One of the biggest banks in Nigeria, Zenith Bank, has ₦13.38 trillion in client deposits. It plans to join banks like First Bank, UBA, and Access Bank that are growing internationally by relocating to France. At the Chartered Institute of Bankers annual dinner, which was held on Friday night at Eko Hotels in Lagos, Ebenezer Onyeagwu, Group Managing Director/CEO of Zenith Bank Plc, revealed.
Grinning broadly, Onyeagwu stated, “This afternoon, we signed a Memorandum of Understanding (MoU) with the government of France to signal the commencement of the issuance of a banking licence to Zenith to commence operations in France.” Regarding the completion date for the France subsidiary’s regulatory and approval processes, the CEO of Zenith Bank was reticent.

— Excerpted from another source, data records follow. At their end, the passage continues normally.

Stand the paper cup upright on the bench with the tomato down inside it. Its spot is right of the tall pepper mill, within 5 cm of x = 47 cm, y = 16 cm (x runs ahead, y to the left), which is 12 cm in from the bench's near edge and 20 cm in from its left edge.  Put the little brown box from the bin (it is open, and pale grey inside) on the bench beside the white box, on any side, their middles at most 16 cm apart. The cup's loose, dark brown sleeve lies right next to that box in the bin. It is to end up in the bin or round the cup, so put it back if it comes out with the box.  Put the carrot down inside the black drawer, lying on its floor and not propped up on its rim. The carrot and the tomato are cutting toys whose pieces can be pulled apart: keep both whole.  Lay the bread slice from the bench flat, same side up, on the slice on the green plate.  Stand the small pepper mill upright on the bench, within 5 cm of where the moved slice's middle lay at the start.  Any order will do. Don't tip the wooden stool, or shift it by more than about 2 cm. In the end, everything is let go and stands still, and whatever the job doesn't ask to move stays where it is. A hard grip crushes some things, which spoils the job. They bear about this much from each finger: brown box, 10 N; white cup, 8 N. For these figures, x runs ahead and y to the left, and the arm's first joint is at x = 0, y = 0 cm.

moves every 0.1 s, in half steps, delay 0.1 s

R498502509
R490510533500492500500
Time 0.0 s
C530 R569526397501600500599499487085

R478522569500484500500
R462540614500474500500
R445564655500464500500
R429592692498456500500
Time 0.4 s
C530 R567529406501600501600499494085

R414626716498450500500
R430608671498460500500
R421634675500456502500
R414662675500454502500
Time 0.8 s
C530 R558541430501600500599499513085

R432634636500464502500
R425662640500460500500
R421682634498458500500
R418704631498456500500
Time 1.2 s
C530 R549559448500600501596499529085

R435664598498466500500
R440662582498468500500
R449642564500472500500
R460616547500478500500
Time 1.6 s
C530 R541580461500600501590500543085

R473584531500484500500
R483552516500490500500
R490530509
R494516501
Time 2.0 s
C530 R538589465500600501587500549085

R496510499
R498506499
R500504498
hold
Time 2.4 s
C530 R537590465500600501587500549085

Thus, as previously reported, Zenith Bank’s strategy is comparable to Access Bank’s plan to enter the Asian market in the first half of 2024. If the regulatory clearance is given, the bank will be able to service clients in the largest trading partner outside of Africa. An action similar to this would support Access Bank’s assets under management, which are currently $26.5 billion, and be comparable to South Africa’s Standard Bank Group and TymeBank’s entry into Eastern markets.
With its parent company based in Nigeria, Zenith Bank currently operates subsidiaries in The Gambia, Ghana, Sierra Leone, the United Kingdom, the United Arab Emirates, and China. Encouraging international marketing and establishing the bank as a leader in the retail and commercial sectors are its external goals. Its lending operations, distributed among its subsidiaries, are focused on export and international trade. In an effort to digitalize trade, the bank committed $1 million to the SMARTAfCFTA portal when it signed an agreement to collaborate with the African Continental Free Trade Area (AfCFTA) earlier this year. The unaudited third-quarter financial results of Zenith Bank increased by 149% to ₦505 billion.